Malay Muslim tolerance of the Kelantan Thais' fondness for pork is twofold. Firstly, the Thais have been there for a long time - far longer than the Chinese - and their land holdings are extensive. Usually a wide belt of farmland divides Malay kampung from Thai mooban, certainly too far for domesticated pigs to wander. Besides, familiarity - the long acquaintance of the centuries - has happily bred tolerance, rather than contempt. The Thai Buddhists have their own "space", and this is respected by the Malay Muslim majority. Beyond this, there is also the question of babi hutan - forest pigs, often ferocious wild boars, which can be very destructive in farming communities. In Kelantan, hunting is a popular activity amongst young men, and in Thai-speaking communities wild boar is the main quarry. The Malay Muslims honour and understand this, and when babi hutan attack their orchards and invade their rice paddies, they send for local Thai hunters to rid the area of the culprits. Needless to add, the Kelantan Thais are only too happy to oblige, as moo pa, or wild pig, is generally deemed far tastier than the domesticated variety!

Dietary differences aside, there remains the question of religious dissimilarity. Islam, at least in its Arabian homeland, is harsh and unyielding in its condemnation of what it perceives as idolatry. In Kelantan a different reality exists, based on centuries of coexistence, as well as on differing urban and rural perceptions of faith. The Kelantan Thais are a country people, little known to the more orthodox Muslims of the cities and towns, who would indeed be unsettled by the towering Buddhas of rural Tumpat. But to their Muslim neighbours, the temples - known as ketek in Malay - are familiarity itself.

Of course, the local Muslims know that Islam is the only true path, and yet they are strangely ambivalent in their attitude towards Thai Buddhism, which is seen as a relatively prestigious religion - certainly preferable to atheism, and more obviously an organised community faith than that of the Kelantan Chinese. The Malays definitely approve of the Thais as a religious people, and like all non-Thais are impressed by the architecture and style of the Buddhist temples, which are generally recognised as a cultural asset of the region.

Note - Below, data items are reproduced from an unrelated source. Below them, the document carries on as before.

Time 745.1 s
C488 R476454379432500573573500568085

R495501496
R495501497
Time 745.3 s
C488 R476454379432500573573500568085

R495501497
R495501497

Organised and approved religious practice aside, many Kelantan Muslims relate with their Thai neighbours on a closer, folk-religion level. No self-respecting Muslim would ever pray in a Thai temple, but some do occasionally seek assistance and advice from respected Thai abbots. Malays sometimes ask such monks for charms and ritual water, much as they might approach a Muslim spiritual leader with berkat, or special charisma.

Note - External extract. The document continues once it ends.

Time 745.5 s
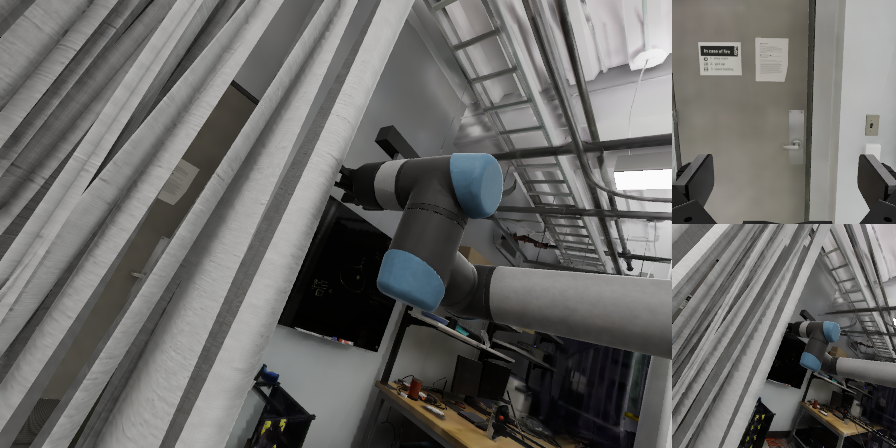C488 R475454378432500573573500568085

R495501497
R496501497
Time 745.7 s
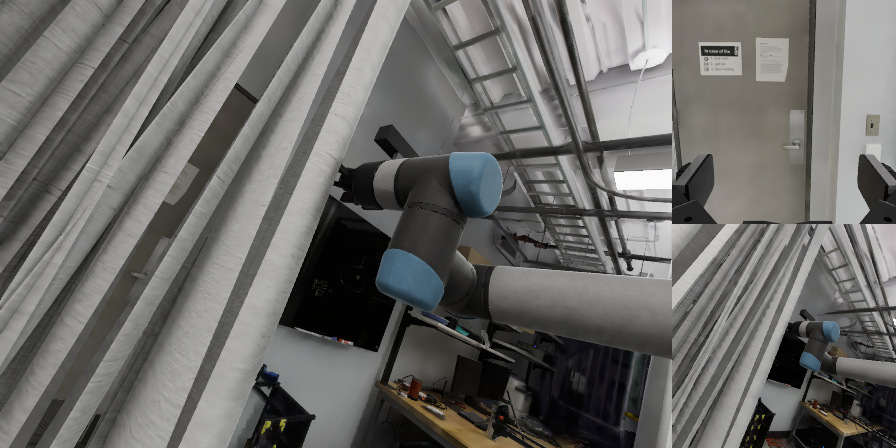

In Kelantan there are also Thai bomoh, or medicine-men, closely paralleling their Malay counterparts. Muslims tend to visit these spellbinders secretly, partly because the practice is forbidden by orthodox Islam, and partly because of the personal nature of the help sought - for Thai bomoh are known specialists in the art of love charms and affairs of the heart. Indeed, so well known are the skills of these Thais that accounts of their work sometimes appear in the Malaysian press, whilst the most famous practitioners are in demand all over the country, and even in Singapore!